Aha, jeszcze jedno - najłatwiej jednak było mi być na diecie latem, bo nie było mi tak zimno. Potem próbowałam jeszcze powtórek w miesiącach jesienno-zimowych i nie dałam rady tak długo jak za pierwszym razem, bo okropnie marzłam. Czekam na upały i powtórzę dietkę, żeby jeszcze trochę schudnąć i podtrzymać efekty zdrowotne.

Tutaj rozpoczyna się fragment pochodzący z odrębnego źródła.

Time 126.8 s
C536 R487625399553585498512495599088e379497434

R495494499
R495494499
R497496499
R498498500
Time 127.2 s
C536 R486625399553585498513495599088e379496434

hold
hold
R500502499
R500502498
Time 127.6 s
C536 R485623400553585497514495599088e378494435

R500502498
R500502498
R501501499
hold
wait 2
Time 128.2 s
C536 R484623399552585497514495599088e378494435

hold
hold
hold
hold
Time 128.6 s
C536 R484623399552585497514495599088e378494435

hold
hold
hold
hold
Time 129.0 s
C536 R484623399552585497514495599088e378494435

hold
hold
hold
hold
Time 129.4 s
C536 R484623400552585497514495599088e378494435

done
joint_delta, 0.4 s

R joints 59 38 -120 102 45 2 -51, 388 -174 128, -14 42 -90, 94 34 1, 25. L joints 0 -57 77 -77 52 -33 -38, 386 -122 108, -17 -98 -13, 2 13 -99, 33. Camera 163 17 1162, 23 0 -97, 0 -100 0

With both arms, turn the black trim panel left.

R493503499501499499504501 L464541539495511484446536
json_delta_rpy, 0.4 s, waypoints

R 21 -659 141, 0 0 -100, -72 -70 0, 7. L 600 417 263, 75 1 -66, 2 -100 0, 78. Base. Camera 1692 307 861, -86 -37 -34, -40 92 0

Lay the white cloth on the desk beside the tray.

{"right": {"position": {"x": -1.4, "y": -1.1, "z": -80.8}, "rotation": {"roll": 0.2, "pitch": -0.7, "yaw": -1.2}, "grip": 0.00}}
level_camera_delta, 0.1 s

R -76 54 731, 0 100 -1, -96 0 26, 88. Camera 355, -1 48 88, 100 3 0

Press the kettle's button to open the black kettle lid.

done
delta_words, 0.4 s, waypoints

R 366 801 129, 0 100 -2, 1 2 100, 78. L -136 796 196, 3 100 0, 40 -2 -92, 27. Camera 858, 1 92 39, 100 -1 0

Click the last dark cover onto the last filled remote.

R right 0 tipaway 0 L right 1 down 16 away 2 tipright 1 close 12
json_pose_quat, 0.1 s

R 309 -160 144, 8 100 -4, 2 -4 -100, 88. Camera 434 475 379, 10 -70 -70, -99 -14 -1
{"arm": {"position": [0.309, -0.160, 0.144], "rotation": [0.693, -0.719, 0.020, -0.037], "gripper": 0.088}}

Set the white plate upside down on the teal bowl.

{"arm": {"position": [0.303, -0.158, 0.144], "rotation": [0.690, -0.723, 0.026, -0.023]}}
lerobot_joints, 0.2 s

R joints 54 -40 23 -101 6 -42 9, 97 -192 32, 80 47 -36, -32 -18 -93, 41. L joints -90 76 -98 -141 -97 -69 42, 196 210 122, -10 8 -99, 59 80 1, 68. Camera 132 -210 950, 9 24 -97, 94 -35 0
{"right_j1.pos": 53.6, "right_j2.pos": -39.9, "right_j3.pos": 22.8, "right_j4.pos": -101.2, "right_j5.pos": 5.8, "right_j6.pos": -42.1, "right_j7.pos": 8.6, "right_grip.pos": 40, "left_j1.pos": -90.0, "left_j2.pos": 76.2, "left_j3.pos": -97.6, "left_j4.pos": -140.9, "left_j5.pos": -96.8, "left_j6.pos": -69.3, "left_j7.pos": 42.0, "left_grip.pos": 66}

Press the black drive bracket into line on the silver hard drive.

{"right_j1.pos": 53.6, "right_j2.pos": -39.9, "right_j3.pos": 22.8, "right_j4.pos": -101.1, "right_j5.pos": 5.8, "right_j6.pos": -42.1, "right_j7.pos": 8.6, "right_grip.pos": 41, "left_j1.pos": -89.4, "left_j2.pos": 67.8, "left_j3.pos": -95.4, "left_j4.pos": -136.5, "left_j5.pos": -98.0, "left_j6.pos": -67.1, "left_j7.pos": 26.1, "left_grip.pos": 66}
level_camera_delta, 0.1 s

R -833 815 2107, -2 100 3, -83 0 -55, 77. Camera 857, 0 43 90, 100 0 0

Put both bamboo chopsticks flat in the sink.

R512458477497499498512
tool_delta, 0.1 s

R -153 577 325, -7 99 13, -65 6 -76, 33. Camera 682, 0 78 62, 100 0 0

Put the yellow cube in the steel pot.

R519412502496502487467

Też tak miałam. Dokładnie drugiego dnia. Nieprawdopodobna słabość na drugi dzień diety. Ból głowy, nogi jak z waty, nawet mówić nie mogłam. Na trzeci dzień troszkę lepiej. Po mniej więcej pięciu dniach - nieprawdopodobny przypływ energii, mnóstwo sił nie wiadomo skąd. I tak było już właściwie do końca diety. Tylko pod sam koniec diety jeszcze zasłabłam, chyba dlatego, że nie bardzo mogłam szykować sobie odpowiednie posiłki na wakacjach, prawie nie jadłam gotowanego.
Jak tylko możesz to śpij albo poleż jeśli Ci słabo.
1. Można przy karmieniu piersią?
2. Wyglądam trochę jak dziecko z Etiopii. Katabolizm mięśni doszczetny mnie czeka?
3. Skąd się bierze normalne warzywa w mieście w zimę?
Nie można przy karmieniu piersią. Dziecko zatruje się toksynami karmicielki.
Anawim , karmisz dziecko piersią?? :-O
Byłam przekonana, że jesteś facetem ...
42 dni
Juz nie moge sie doczekac kromki razowca i jaglanki.
yessssssssssss
yessssssssssss
ale i tak zrobie te diete jeszcze raz
bardzo malo snu mi teraz potrzeba i mam zwyzke energii, nosi mnie
mila mi byla ta dieta
chociaz gorsze dni w sensie samopoczucia fizycznego i czasem psychicznego sie zdarzaly
I co jakis czas zwiekszona ochota na produkty niedozwolone!
Dieta jest ok, do przejscia .
@Anawim i slusznie, lepiej razem. Ze mna maz na diete poszedl, ale u nas juznikt nie karmil .
Przy karmieniu piersią naprawdę się nie da dietować, kiedyś Babuska pisała w którymś wątku o WO, że malutkie dziecko mamy karmiącej i dietującej w ten sposób wylądowało w szpitalu na toksykologii. Miało uszkodzone nadnercza z powodu toksyn z mleka mamy.
My dietę robiliśmy osobno. Mąż - rok po mnie. Zrzucił 20 kg w ciągu 6 tygodni. Przez pierwsze 10 dni chudł 1kg dziennie.